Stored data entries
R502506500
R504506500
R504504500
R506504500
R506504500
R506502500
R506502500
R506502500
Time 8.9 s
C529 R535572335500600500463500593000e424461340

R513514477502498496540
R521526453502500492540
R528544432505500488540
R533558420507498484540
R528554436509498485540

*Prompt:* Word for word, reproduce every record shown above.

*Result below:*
R502506500
R504506500
R504504500
R506504500
R506504500
R506502500
R506502500
R506502500
Time 8.9 s
C529 R535572335500600500463500593000e424461340

R513514477502498496540
R521526453502500492540
R528544432505500488540
R533558420507498484540
R528554436509498485540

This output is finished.